Le petit commerce en RDC entre dans une nouvelle phase. Le gouvernement annonce l’application du décret qui réserve le petit commerce et le commerce de détail aux Congolais. La mesure vise à protéger les nationaux, mais elle pose aussi la question des prix, du contrôle et de la cohabitation économique.
Le petit commerce en RDC réservé aux nationaux
Le gouvernement congolais annonce l’entrée en vigueur du décret sur le petit commerce et le commerce de détail. Ce texte réserve désormais ces activités aux Congolais. Il vise surtout les secteurs de proximité, souvent occupés par des opérateurs étrangers ces dernières années.
Selon le ministère, cette mesure doit clarifier le cadre légal du commerce intérieur. Elle vise aussi à créer un environnement économique plus structuré, plus équitable et plus sécurisé.
Les investisseurs étrangers ne quittent pas totalement le secteur économique. Ils pourront continuer à intervenir dans des activités à forte intensité de capital. Cette distinction permet au gouvernement de séparer le petit commerce local des grands investissements.
Une décision présentée comme une protection économique
Pour les autorités, cette mesure répond à une demande ancienne. De nombreux petits commerçants congolais dénoncent depuis longtemps une concurrence jugée déséquilibrée.
Dans plusieurs villes, les nationaux affirment avoir perdu de l’espace dans les boutiques, les marchés et certaines activités de détail. Ils estiment que des opérateurs plus puissants occupent des secteurs qui devaient leur revenir.
Le gouvernement veut donc remettre les Congolais au centre de l’économie de proximité. Cette orientation peut renforcer l’emploi local. Elle peut aussi encourager l’émergence d’une petite classe commerçante nationale.
Un sujet sensible pour les prix
Mais cette décision comporte aussi des risques. Le petit commerce touche directement la vie quotidienne. Il concerne les produits de base, les boutiques de quartier, les marchés et les circuits d’approvisionnement.

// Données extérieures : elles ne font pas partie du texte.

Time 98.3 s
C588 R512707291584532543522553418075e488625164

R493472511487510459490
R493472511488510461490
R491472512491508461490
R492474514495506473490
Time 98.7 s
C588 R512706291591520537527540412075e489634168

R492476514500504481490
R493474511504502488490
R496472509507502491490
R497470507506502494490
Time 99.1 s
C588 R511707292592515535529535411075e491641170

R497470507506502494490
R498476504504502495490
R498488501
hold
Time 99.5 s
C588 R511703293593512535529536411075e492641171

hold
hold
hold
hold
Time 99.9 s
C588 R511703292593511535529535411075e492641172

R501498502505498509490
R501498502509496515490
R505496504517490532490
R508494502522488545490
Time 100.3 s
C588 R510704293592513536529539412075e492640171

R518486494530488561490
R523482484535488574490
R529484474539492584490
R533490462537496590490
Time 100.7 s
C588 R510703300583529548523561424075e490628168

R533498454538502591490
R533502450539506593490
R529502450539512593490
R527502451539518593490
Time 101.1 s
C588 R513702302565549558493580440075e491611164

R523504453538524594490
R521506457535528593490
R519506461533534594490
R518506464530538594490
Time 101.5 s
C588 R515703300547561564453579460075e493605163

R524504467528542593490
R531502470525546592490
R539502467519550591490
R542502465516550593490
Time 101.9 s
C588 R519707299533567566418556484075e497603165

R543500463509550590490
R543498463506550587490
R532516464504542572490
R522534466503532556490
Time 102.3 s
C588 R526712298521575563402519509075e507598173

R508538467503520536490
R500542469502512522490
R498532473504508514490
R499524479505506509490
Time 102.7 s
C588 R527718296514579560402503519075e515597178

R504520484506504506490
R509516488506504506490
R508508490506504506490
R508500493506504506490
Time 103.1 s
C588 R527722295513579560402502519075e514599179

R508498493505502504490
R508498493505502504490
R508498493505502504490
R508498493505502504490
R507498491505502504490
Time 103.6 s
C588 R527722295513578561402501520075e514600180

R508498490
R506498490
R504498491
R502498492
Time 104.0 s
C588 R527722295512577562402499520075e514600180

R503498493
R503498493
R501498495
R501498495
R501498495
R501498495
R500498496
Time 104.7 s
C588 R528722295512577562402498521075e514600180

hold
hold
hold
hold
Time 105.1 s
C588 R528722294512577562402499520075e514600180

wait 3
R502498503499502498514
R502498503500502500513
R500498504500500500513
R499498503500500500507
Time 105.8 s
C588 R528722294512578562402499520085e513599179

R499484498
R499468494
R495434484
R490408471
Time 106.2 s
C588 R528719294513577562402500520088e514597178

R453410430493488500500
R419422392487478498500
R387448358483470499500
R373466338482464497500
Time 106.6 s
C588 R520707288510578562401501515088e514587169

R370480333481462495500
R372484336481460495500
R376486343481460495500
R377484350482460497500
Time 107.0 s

Si l’application du décret se fait sans préparation, elle peut provoquer des perturbations. Certains commerces pourraient fermer. Certains produits pourraient devenir plus rares. Les prix pourraient aussi augmenter dans certains quartiers.
Le gouvernement devra donc éviter une application brutale. Il devra contrôler le marché, informer les opérateurs et protéger les consommateurs.
Le vrai défi : faire appliquer la mesure sans désordre
La réussite de cette réforme dépendra surtout de son application. Une mesure économique peut être légitime sur le papier, mais difficile sur le terrain.
L’État devra identifier les activités réellement concernées. Il devra aussi distinguer les petits commerces des investissements plus structurés. Sans règles claires, les contrôles peuvent devenir arbitraires.
Il faudra également éviter les abus contre les étrangers installés légalement. La protection des Congolais ne doit pas devenir une source de tensions communautaires ou diplomatiques.
Une opportunité pour les entrepreneurs congolais
Cette mesure peut devenir une chance si elle s’accompagne d’un vrai soutien aux commerçants nationaux. Réserver le petit commerce ne suffit pas.
Les Congolais auront besoin d’accès au crédit, de formations, de simplification administrative et de sécurité juridique. Ils auront aussi besoin d’un meilleur accès aux fournisseurs.
Sans accompagnement, certains commerçants nationaux risquent de reprendre des espaces sans disposer des moyens nécessaires pour les faire fonctionner durablement.
La décision de réserver le petit commerce aux Congolais marque un tournant économique. Elle répond à une volonté de protéger les nationaux et de réorganiser le commerce intérieur.
Mais son succès dépendra de la méthode. Si l’État applique la mesure avec clarté et accompagnement, elle peut soutenir les petits entrepreneurs congolais. Si elle est appliquée dans la précipitation, elle peut créer des tensions, perturber les prix et fragiliser les consommateurs.
Le petit commerce en RDC devient donc un test important. Il dira si la souveraineté économique peut se traduire concrètement dans la vie quotidienne des citoyens.